On peut définitivement parler de chimie instantanée entre les trois attaquants, bien qu’ils aient été tous les trois blanchis de la feuille de pointage lors de la rencontre Canadiens-Kings disputée vendredi au Centre Bell. Cela étant dit, ils sont en très grande partie responsables du succès de Tricolore, qui a remporté quatre rencontres sur cinq depuis leur retour à Montréal, coïncidant avec l’entrée en scène du trio. 

« Ce que j’aime de notre trio, c’est que nous n’avons pas de rôles désignés », a soutenu Pacioretty, qui pense brouiller les cartes pour les équipes adverses à l’aide de ses compagnons de trio. « Nous savons que nous pouvons tous contribuer à l’échec-avant. Nous nous battons tous derrière le filet. Nous pouvons tous être celui devant le filet à essayer de bloquer la vue du gardien adverse.

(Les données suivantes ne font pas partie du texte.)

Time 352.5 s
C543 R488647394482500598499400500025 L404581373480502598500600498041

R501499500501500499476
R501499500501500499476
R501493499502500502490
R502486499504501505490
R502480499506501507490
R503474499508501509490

Je pense que c’est difficile pour l’opposition de bien lire notre jeu en sachant que nous pouvons tous remplir les rôles sur notre trio. Ça fonctionne bien en ce moment. Nous savons que nous pouvons être encore meilleurs en bâtissant sur notre jeu, mais j’aime ce que nous avons commencé ensemble. »

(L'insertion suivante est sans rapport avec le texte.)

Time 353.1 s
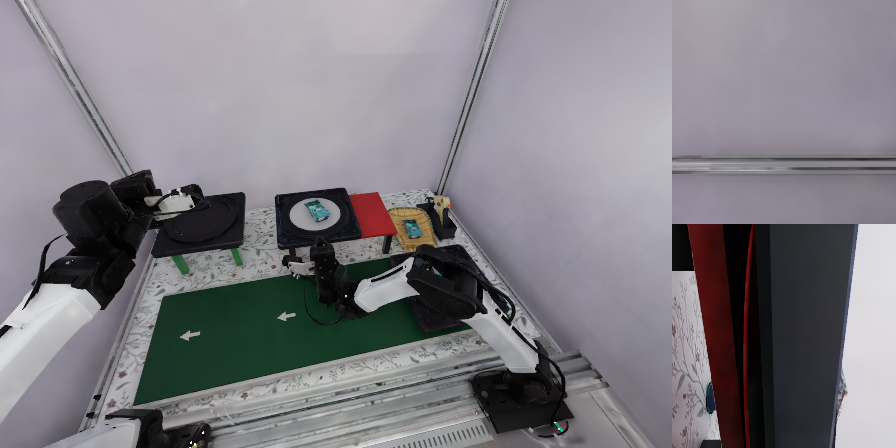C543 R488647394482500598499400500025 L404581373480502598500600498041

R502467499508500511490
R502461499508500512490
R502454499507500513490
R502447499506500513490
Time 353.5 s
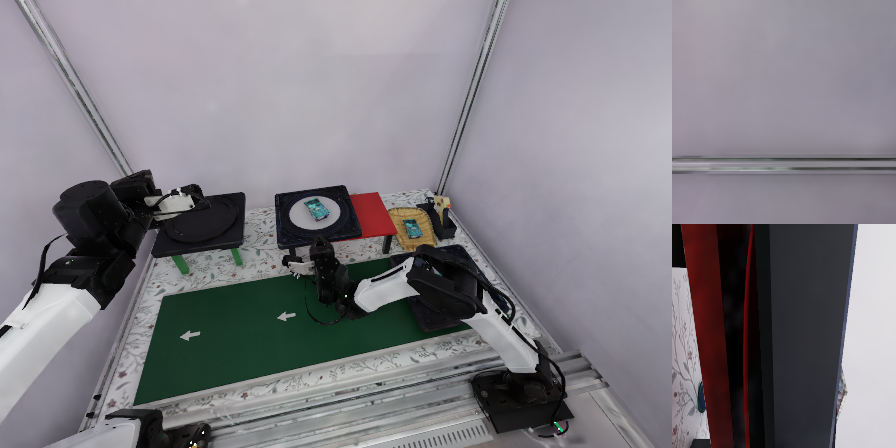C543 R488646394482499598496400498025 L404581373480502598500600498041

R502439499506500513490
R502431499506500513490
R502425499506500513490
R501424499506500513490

À voir comment les choses se passent présentement pour les trois joueurs, il est difficile d’imaginer que la « disette » – si on peut l’appeler ainsi – de Pacioretty se poursuive longtemps.

« Les deux jeunes reçoivent des cadeaux sur un plateau d’argent et je suis assis dans un coin en attendant le mien. Peut-être qu’ils attendent de me l’emballer pour me le donner à Noël. Du moins c’est ce que j’espère. »

Il attend peut-être toujours son cadeau, mais Max sait tout de même que le meilleur cadeau est celui qu’ils ont donné à la foule du Centre Bell depuis quelques rencontres. Des buts, des buts, et encore des buts. Et elle en redemandera encore et encore en 2015.